There are five characteristics of a dynamic equilibrium
Occurs in a closed system
since the reaction above involves only liquids, no liquids can escape from the reaction mixture, it can be regarded as a closed system.
equilibrium can be reached from either side
Chemical equilibrium are dynamic
he forward reaction and backward reaction do not stop even if the equilibrium has been reached. The reactant particles keep on collide to give the product particles and the product keep on collide to give reactant particles. When the rate of the forward reaction is equal to that of the backward reaction, a state of dynamic equilibrium is reached. the microscopic processes continue, no overall macroscopic changes occur.
Change in conditions would result in a shift of equilibrium position
temperature: depends on ∆H of the reaction. Equilibrium shift to right, if the forward reaction is endothermic. Equilibrium shift to left, if the forward reaction is exothermic.
Concentration: increase the concentration of reactants shifts the equilibrium position to the right. Increase the concentration of products shifts the equilibrium position to the left.

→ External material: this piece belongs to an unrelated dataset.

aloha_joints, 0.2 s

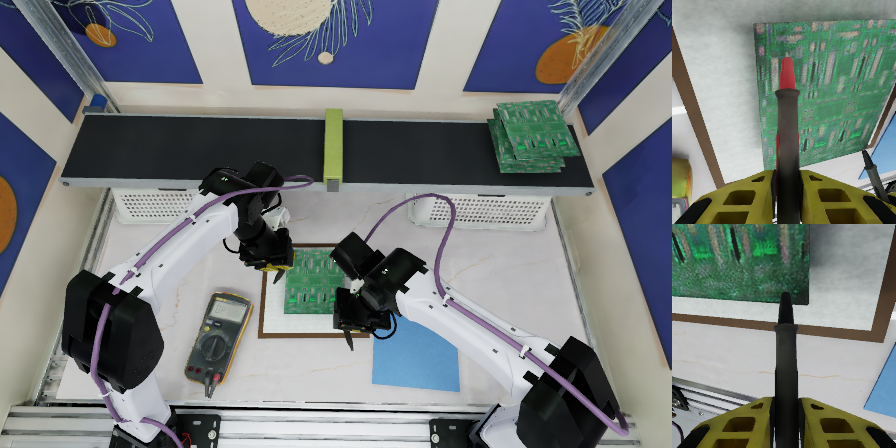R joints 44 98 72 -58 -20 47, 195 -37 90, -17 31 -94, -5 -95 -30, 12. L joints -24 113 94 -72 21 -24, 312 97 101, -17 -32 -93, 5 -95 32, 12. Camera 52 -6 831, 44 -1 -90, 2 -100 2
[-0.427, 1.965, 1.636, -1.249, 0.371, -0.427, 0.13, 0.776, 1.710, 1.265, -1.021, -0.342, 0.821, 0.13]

Pressure: the increase in pressure does not affect the concentration of solid and liquid since the compressibility is rather low in solid and liquid state.
A catalyst does NOT affect the equilibrium position.
A catalyst speeds up the rate of both the forward and reverse reactions.
The initial slope of the concentration vs time lines will be steeper for both reactants and products. Reactants disappear faster while products are formed faster. At equilibrium the concentrations of reactants and products for the catalysed reaction are the same as for the uncatalysed reaction.
The formation of ethyl ethanoate is particularly well-suited to the determination of the equilibrium constant. Since there is a homogeneous reaction with the same number of moles of reactants and products, the equilibrium constant, Kc which generally expressed in terms of Molarity can be calculated in terms of moles alone and this add convenience. Since the equilibrium law expression of this reaction is independent of the volume.
Ethanoic acid is a weak acid and therefore dissociates partially. The equilibrium is far to the right; this therefore means that the concentrations of the products of this reaction are assumed to be lower than they actually are.
Modification of experiment:
After calculating the equilibrium constant, we can determine ∆H of the reaction. Repeating the experiment of one set of data under different temperature, the corresponding equilibrium constant at certain temperature are calculated, then plot a graph lnK against 1/T
By lnK = -ΔH/RT +C
the slope =-ΔH/R
by finding the slope we can find theΔH too.